Adiós a Windows: la nube es el futuro de Microsoft

211

En la ciudad de Seattle arranca hoy la conferencia internacional de desarrolladores de Microsoft, BUILD, un evento anual que hasta el año pasado hacía una clara distinción entre las diferentes líneas de producto de la compañía. El primer día el discurso inaugural estaba dedicado a Windows y Office, las estrellas del catálogo. El segundo a Azure, herramientas enfocadas a desarrolladores y servicios en en la nube.

Las cosas han cambiado este año. Sobre el escenario del Centro de Convenciones del Estado de Washington el presidente de la compañía, Satya Nadella, mostró una Microsoft diferente, con nuevas prioridades y enfocada con la precisión de un láser hacia las aplicaciones de la inteligencia artificial y el aprendizaje máquina. ¿Windows? Ha quedado apartado para el segundo acto. ¿Móviles? Basta con señalar que en las demostraciones sobre el escenario y los vídeos mostrados a la audiencia el teléfono que se usaba era casi siempre un iPhone.

Nadella comenzó su discurso explicando que los avances que se han realizado en los últimos años entorno a visión artificial, reconocimiento de voz y aprendizaje máquina no tienen por qué llevarnos a un futuro como el vaticinado por el escritor George Orwell en 1984. Son, en cambio, oportunidades para transformar nuestra forma de trabajar y vivir.

La compañía reveló que Windows 10, la última versión del sistema operativo, cuenta ya con más de 500 millones de usuarios al mes y que Office 365, su herramienta de trabajo colaborativo por suscripción, cuenta ya con más de 100 millones de usuarios en todo el mundo pero se mostró aún más entusiasta con los datos de Azure, la nube de Microsoft, que hoy utilizan el 90% de las empresas de la lista Fortune 500.

Los esfuerzos puestos en esta división desde que Nadella tomó el cargo de presidente en 2014 están empezando a dar sus frutos.

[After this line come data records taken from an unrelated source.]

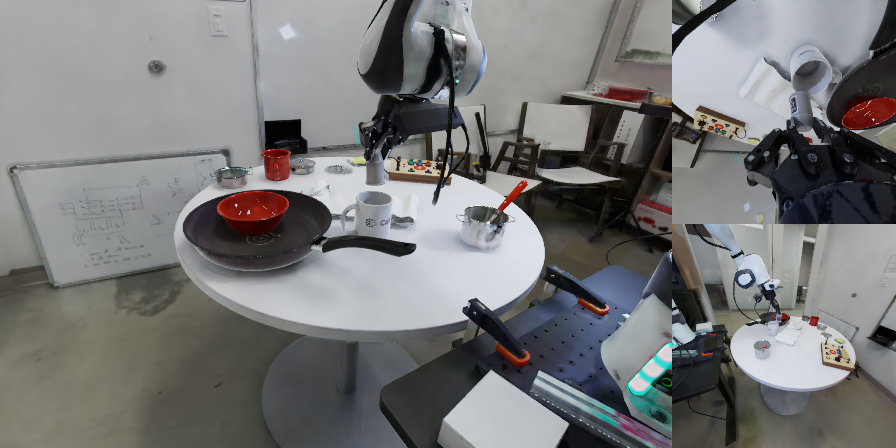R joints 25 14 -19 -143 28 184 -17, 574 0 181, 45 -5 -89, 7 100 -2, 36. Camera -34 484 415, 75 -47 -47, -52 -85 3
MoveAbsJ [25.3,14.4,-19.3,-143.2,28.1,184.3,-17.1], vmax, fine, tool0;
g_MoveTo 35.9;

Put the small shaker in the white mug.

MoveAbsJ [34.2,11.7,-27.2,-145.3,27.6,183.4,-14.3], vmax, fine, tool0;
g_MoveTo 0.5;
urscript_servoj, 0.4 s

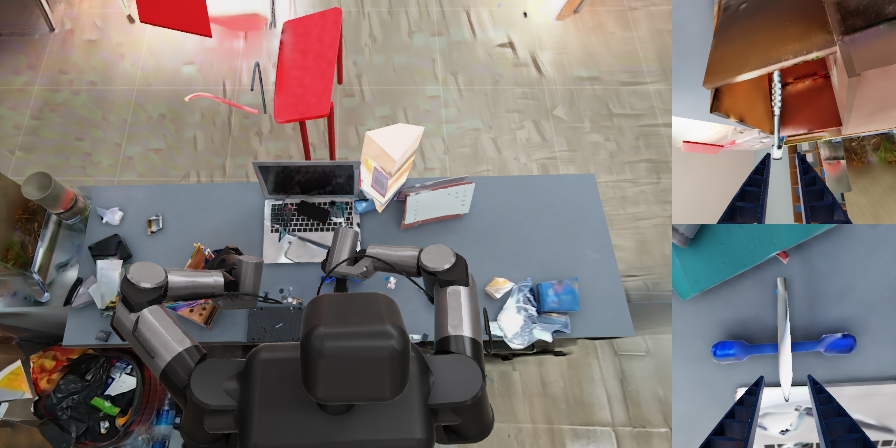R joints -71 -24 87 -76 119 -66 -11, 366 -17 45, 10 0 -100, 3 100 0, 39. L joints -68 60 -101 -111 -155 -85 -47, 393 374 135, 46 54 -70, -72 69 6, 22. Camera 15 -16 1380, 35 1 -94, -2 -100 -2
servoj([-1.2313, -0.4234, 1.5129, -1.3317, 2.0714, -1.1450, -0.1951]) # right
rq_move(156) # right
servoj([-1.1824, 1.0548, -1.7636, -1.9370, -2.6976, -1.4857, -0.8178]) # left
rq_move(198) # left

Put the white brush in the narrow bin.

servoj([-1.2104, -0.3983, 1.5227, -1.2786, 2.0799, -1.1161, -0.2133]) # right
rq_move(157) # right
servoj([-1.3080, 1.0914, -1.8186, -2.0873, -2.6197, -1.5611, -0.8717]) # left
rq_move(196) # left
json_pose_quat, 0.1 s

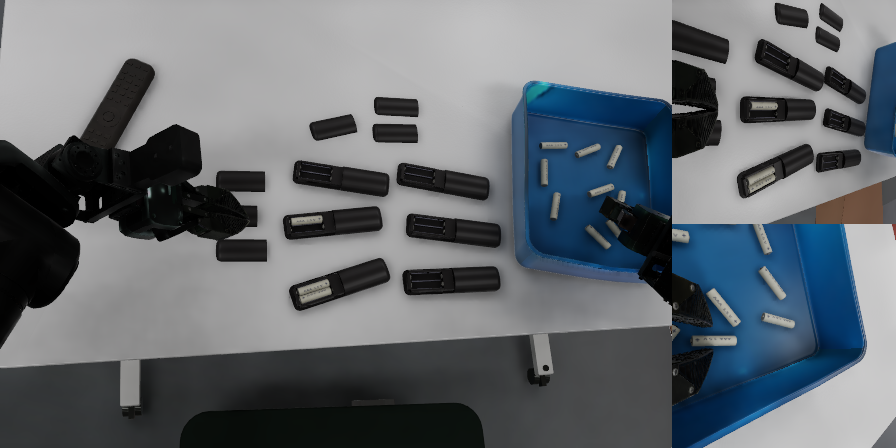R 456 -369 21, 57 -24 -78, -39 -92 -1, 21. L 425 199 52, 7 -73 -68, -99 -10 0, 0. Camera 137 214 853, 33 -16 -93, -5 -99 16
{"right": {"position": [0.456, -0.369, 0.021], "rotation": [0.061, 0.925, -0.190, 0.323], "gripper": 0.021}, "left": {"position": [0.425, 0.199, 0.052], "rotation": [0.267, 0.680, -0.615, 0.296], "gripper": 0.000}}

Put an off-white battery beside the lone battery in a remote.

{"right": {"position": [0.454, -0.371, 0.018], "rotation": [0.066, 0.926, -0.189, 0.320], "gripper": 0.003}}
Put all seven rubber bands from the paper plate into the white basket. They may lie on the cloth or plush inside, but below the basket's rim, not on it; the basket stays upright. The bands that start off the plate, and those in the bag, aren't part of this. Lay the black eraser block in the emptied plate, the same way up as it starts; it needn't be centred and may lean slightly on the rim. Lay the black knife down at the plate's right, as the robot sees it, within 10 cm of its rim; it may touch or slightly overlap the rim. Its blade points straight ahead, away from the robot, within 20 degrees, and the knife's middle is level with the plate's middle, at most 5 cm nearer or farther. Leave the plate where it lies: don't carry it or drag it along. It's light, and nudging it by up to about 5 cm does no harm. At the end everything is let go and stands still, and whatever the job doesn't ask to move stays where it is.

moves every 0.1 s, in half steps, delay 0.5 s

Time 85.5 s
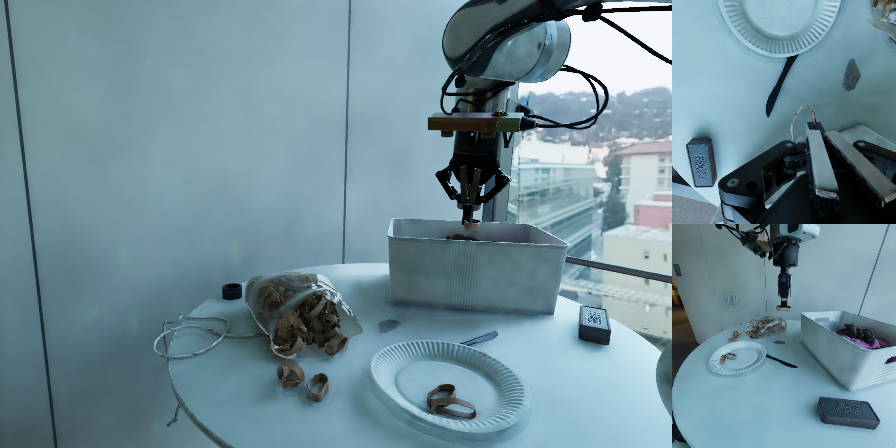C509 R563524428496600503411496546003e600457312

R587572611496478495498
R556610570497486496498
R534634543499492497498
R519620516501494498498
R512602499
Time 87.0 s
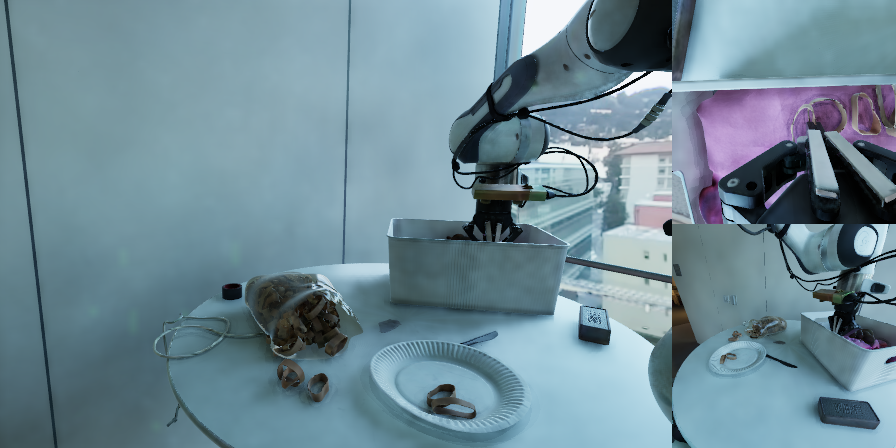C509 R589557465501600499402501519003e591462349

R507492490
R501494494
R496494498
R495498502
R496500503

La compañía anunció hoy, por ejemplo, una herramienta para Powerpoint capaz de traducir instantáneamente cualquier presentación a 10 idiomas diferentes y generar subtítulos de forma automática para espectadores con problemas de audición.

Gracias al uso de las herramientas de aprendizaje máquina e inteligencia artificial que la compañía ofrece como servicio bajo el nombre de Microsoft Cognitive Services, los entornos de trabajo podrán ser pronto mucho más seguros.

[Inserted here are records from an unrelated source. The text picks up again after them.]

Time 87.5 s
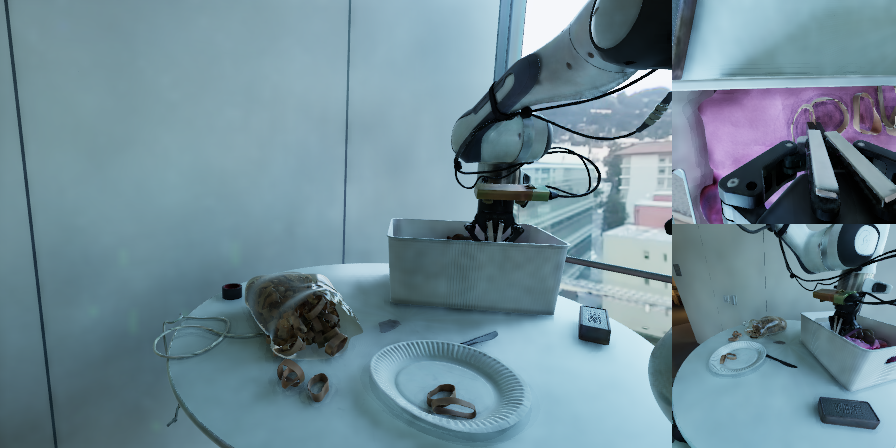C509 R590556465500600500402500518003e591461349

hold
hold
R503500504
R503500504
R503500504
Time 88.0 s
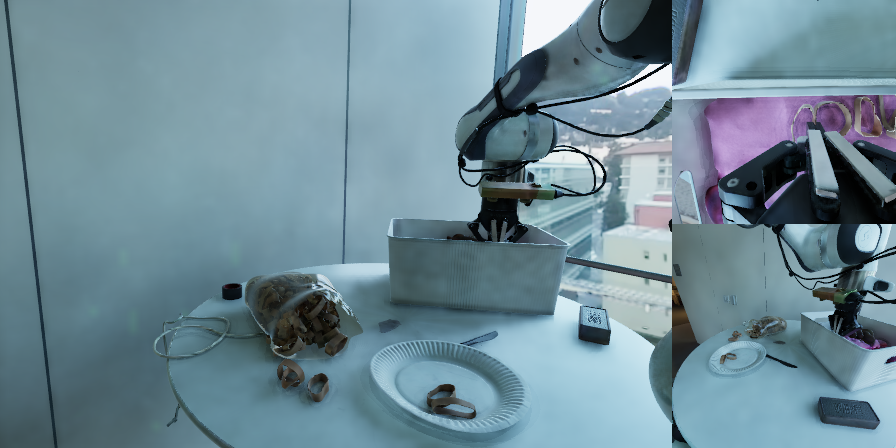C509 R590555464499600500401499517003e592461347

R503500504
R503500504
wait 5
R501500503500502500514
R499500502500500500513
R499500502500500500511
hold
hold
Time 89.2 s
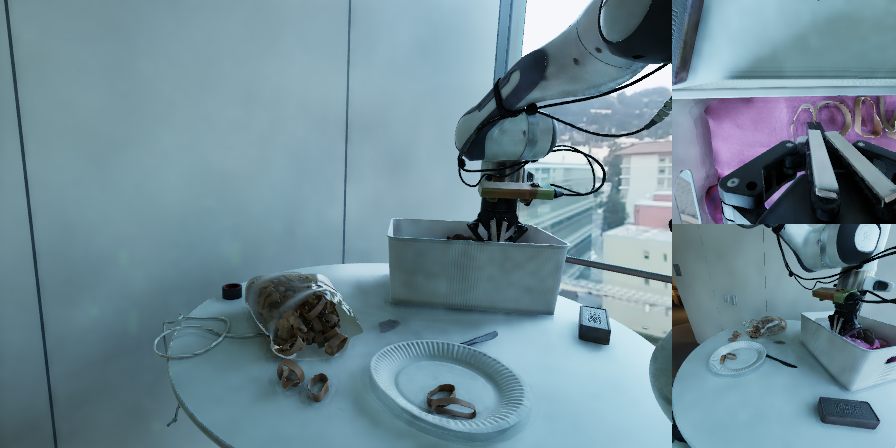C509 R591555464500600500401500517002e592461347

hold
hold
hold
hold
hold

Microsoft mostró sobre el escenario aplicaciones de seguridad capaces de detectar riesgos inesperados en una fábrica, hospital o fábrica -situaciones como herramientas abandonadas, pacientes que se encuentran en áreas peligrosas o restringidas o derrames en una planta de productos químicos- y alertar a tiempo a los responsables.

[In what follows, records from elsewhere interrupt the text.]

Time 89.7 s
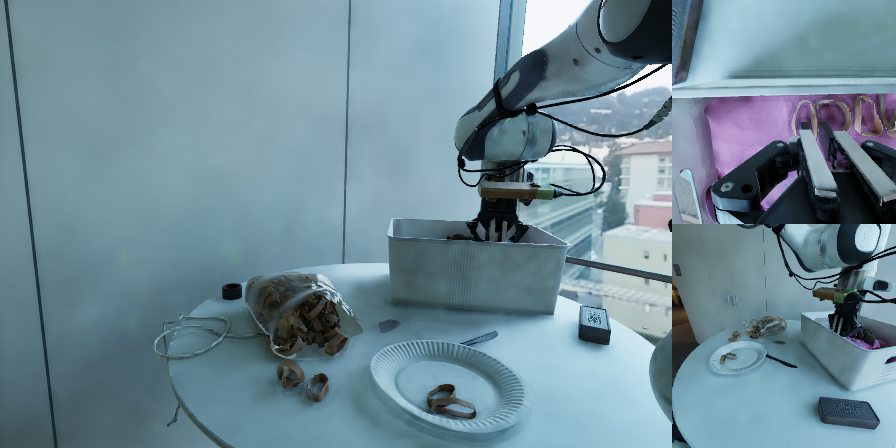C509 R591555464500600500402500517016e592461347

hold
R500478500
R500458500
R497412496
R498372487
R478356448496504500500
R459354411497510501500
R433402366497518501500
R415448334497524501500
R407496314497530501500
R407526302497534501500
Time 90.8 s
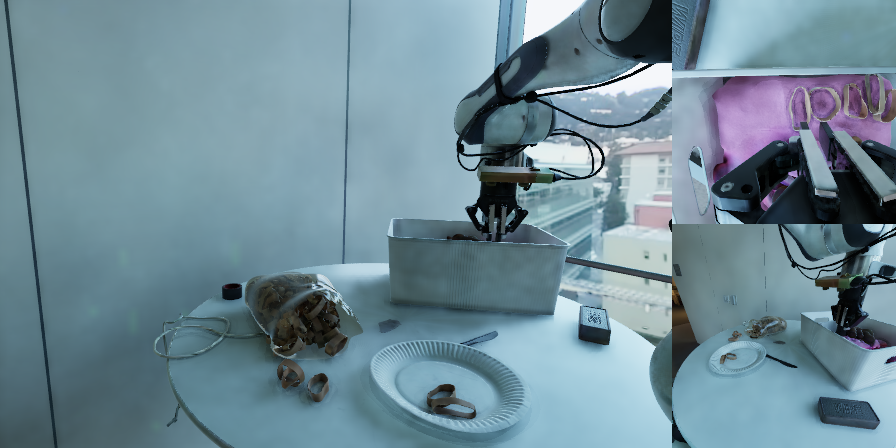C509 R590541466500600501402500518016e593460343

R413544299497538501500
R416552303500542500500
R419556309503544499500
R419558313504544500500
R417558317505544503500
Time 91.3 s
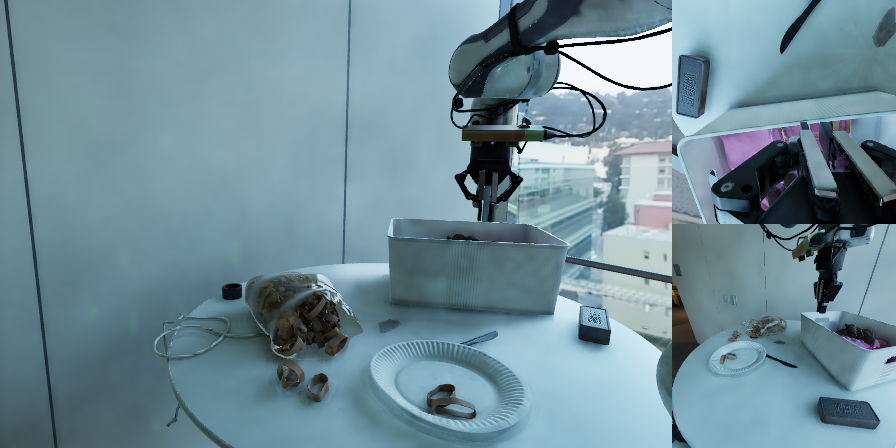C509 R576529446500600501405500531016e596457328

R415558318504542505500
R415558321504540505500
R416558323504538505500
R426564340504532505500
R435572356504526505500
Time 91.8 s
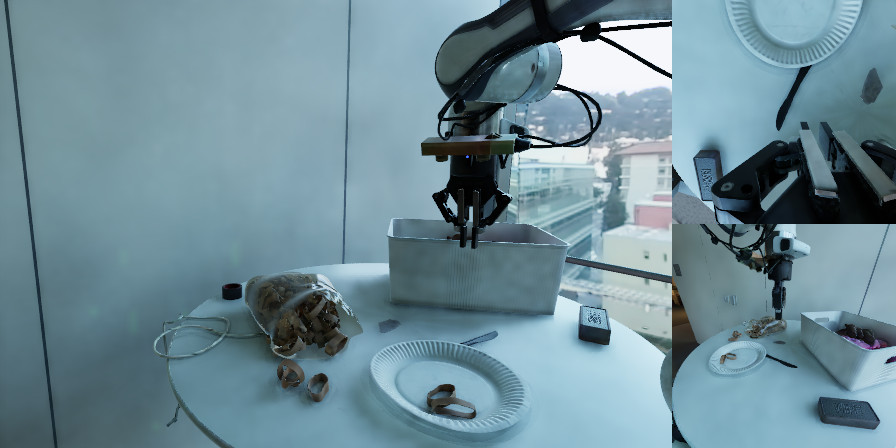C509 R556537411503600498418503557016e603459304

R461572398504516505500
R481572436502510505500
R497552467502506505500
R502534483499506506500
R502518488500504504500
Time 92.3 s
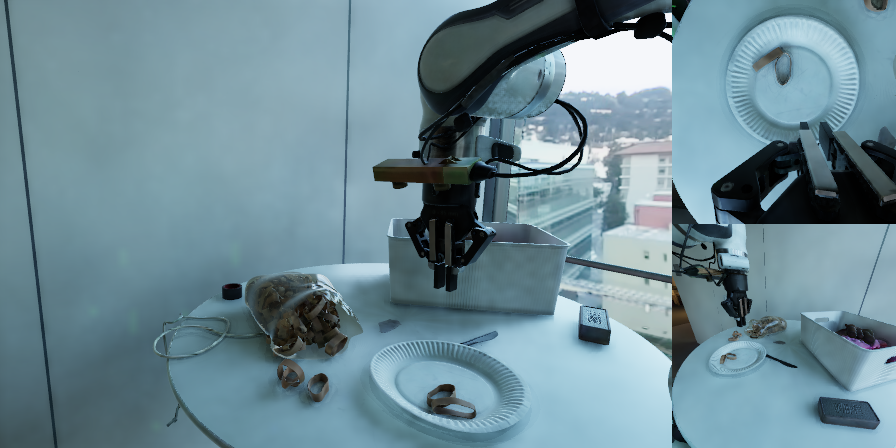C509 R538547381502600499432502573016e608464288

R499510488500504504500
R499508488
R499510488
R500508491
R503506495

La empresa ha creado también un entorno de desarrollo de aplicaciones de visión artificial y aprendizaje máquina que no es necesario entrenar durante meses para reconocer objetos o personas. También tiene una nueva base de datos, Cosmos DB, desarrollada para aplicaciones de gran escala que requieran una latencia baja y garantías de funcionamiento constante.